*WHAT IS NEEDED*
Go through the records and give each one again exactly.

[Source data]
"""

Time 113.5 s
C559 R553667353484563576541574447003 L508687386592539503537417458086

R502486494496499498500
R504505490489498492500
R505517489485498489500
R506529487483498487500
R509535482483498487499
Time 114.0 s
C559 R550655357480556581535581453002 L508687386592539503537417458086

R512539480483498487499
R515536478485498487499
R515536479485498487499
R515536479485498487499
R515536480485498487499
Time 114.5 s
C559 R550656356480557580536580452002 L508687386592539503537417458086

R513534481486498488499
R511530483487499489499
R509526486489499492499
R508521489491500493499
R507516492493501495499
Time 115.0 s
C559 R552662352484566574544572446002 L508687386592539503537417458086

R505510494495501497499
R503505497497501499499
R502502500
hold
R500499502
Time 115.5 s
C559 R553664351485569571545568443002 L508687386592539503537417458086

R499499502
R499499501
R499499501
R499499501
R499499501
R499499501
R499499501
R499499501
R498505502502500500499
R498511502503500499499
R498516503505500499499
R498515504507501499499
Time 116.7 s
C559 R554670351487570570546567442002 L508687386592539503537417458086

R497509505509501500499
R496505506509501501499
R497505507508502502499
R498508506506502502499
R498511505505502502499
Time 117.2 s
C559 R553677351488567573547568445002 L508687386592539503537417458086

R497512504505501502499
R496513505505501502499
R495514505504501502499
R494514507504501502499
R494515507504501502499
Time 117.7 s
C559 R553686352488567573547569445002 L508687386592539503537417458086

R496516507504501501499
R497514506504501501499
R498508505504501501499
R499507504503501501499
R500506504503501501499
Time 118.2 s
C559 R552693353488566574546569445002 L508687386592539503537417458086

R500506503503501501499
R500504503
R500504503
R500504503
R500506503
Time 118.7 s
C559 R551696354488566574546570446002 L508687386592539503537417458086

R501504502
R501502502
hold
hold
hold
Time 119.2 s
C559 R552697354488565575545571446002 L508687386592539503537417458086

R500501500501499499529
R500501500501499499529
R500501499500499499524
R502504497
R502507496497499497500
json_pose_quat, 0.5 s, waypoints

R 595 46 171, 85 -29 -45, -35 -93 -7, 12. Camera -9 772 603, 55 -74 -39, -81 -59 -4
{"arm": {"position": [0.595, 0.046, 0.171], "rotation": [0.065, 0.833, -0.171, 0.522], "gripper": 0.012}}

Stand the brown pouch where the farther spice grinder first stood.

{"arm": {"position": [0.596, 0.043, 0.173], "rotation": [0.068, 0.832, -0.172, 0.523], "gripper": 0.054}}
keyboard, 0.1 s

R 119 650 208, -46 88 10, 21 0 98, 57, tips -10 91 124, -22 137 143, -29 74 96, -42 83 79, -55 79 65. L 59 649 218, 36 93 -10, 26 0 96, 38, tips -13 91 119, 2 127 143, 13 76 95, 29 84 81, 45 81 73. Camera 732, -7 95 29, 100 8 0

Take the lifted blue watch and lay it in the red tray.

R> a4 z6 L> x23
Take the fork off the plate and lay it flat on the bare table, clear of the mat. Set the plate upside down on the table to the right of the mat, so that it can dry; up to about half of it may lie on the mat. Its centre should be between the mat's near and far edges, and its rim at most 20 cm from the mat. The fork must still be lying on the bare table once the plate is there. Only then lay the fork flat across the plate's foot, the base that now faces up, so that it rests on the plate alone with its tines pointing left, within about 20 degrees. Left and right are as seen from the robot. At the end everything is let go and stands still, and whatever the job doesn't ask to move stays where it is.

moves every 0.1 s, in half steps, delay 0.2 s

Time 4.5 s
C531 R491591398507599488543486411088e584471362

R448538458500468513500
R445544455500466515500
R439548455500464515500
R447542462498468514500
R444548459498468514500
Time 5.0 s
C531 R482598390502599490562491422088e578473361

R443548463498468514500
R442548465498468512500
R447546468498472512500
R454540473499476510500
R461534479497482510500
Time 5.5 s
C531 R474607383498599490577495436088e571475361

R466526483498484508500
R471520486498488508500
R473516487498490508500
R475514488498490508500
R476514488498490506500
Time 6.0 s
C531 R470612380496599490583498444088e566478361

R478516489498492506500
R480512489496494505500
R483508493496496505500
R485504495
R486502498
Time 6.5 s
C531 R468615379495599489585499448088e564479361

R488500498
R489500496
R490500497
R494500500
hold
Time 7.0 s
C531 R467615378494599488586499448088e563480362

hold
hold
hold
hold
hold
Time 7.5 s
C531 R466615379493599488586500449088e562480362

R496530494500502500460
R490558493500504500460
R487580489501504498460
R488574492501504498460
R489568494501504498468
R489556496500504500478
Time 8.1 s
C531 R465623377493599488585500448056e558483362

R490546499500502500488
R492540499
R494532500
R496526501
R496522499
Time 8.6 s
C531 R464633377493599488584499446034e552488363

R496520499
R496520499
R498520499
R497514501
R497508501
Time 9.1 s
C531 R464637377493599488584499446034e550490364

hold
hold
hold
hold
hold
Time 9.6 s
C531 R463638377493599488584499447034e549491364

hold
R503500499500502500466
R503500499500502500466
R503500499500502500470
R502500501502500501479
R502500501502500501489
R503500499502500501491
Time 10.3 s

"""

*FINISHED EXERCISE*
Time 113.5 s
C559 R553667353484563576541574447003 L508687386592539503537417458086

R502486494496499498500
R504505490489498492500
R505517489485498489500
R506529487483498487500
R509535482483498487499
Time 114.0 s
C559 R550655357480556581535581453002 L508687386592539503537417458086

R512539480483498487499
R515536478485498487499
R515536479485498487499
R515536479485498487499
R515536480485498487499
Time 114.5 s
C559 R550656356480557580536580452002 L508687386592539503537417458086

R513534481486498488499
R511530483487499489499
R509526486489499492499
R508521489491500493499
R507516492493501495499
Time 115.0 s
C559 R552662352484566574544572446002 L508687386592539503537417458086

R505510494495501497499
R503505497497501499499
R502502500
hold
R500499502
Time 115.5 s
C559 R553664351485569571545568443002 L508687386592539503537417458086

R499499502
R499499501
R499499501
R499499501
R499499501
R499499501
R499499501
R499499501
R498505502502500500499
R498511502503500499499
R498516503505500499499
R498515504507501499499
Time 116.7 s
C559 R554670351487570570546567442002 L508687386592539503537417458086

R497509505509501500499
R496505506509501501499
R497505507508502502499
R498508506506502502499
R498511505505502502499
Time 117.2 s
C559 R553677351488567573547568445002 L508687386592539503537417458086

R497512504505501502499
R496513505505501502499
R495514505504501502499
R494514507504501502499
R494515507504501502499
Time 117.7 s
C559 R553686352488567573547569445002 L508687386592539503537417458086

R496516507504501501499
R497514506504501501499
R498508505504501501499
R499507504503501501499
R500506504503501501499
Time 118.2 s
C559 R552693353488566574546569445002 L508687386592539503537417458086

R500506503503501501499
R500504503
R500504503
R500504503
R500506503
Time 118.7 s
C559 R551696354488566574546570446002 L508687386592539503537417458086

R501504502
R501502502
hold
hold
hold
Time 119.2 s
C559 R552697354488565575545571446002 L508687386592539503537417458086

R500501500501499499529
R500501500501499499529
R500501499500499499524
R502504497
R502507496497499497500
json_pose_quat, 0.5 s, waypoints

R 595 46 171, 85 -29 -45, -35 -93 -7, 12. Camera -9 772 603, 55 -74 -39, -81 -59 -4
{"arm": {"position": [0.595, 0.046, 0.171], "rotation": [0.065, 0.833, -0.171, 0.522], "gripper": 0.012}}

Stand the brown pouch where the farther spice grinder first stood.

{"arm": {"position": [0.596, 0.043, 0.173], "rotation": [0.068, 0.832, -0.172, 0.523], "gripper": 0.054}}
keyboard, 0.1 s

R 119 650 208, -46 88 10, 21 0 98, 57, tips -10 91 124, -22 137 143, -29 74 96, -42 83 79, -55 79 65. L 59 649 218, 36 93 -10, 26 0 96, 38, tips -13 91 119, 2 127 143, 13 76 95, 29 84 81, 45 81 73. Camera 732, -7 95 29, 100 8 0

Take the lifted blue watch and lay it in the red tray.

R> a4 z6 L> x23
Take the fork off the plate and lay it flat on the bare table, clear of the mat. Set the plate upside down on the table to the right of the mat, so that it can dry; up to about half of it may lie on the mat. Its centre should be between the mat's near and far edges, and its rim at most 20 cm from the mat. The fork must still be lying on the bare table once the plate is there. Only then lay the fork flat across the plate's foot, the base that now faces up, so that it rests on the plate alone with its tines pointing left, within about 20 degrees. Left and right are as seen from the robot. At the end everything is let go and stands still, and whatever the job doesn't ask to move stays where it is.

moves every 0.1 s, in half steps, delay 0.2 s

Time 4.5 s
C531 R491591398507599488543486411088e584471362

R448538458500468513500
R445544455500466515500
R439548455500464515500
R447542462498468514500
R444548459498468514500
Time 5.0 s
C531 R482598390502599490562491422088e578473361

R443548463498468514500
R442548465498468512500
R447546468498472512500
R454540473499476510500
R461534479497482510500
Time 5.5 s
C531 R474607383498599490577495436088e571475361

R466526483498484508500
R471520486498488508500
R473516487498490508500
R475514488498490508500
R476514488498490506500
Time 6.0 s
C531 R470612380496599490583498444088e566478361

R478516489498492506500
R480512489496494505500
R483508493496496505500
R485504495
R486502498
Time 6.5 s
C531 R468615379495599489585499448088e564479361

R488500498
R489500496
R490500497
R494500500
hold
Time 7.0 s
C531 R467615378494599488586499448088e563480362

hold
hold
hold
hold
hold
Time 7.5 s
C531 R466615379493599488586500449088e562480362

R496530494500502500460
R490558493500504500460
R487580489501504498460
R488574492501504498460
R489568494501504498468
R489556496500504500478
Time 8.1 s
C531 R465623377493599488585500448056e558483362

R490546499500502500488
R492540499
R494532500
R496526501
R496522499
Time 8.6 s
C531 R464633377493599488584499446034e552488363

R496520499
R496520499
R498520499
R497514501
R497508501
Time 9.1 s
C531 R464637377493599488584499446034e550490364

hold
hold
hold
hold
hold
Time 9.6 s
C531 R463638377493599488584499447034e549491364

hold
R503500499500502500466
R503500499500502500466
R503500499500502500470
R502500501502500501479
R502500501502500501489
R503500499502500501491
Time 10.3 s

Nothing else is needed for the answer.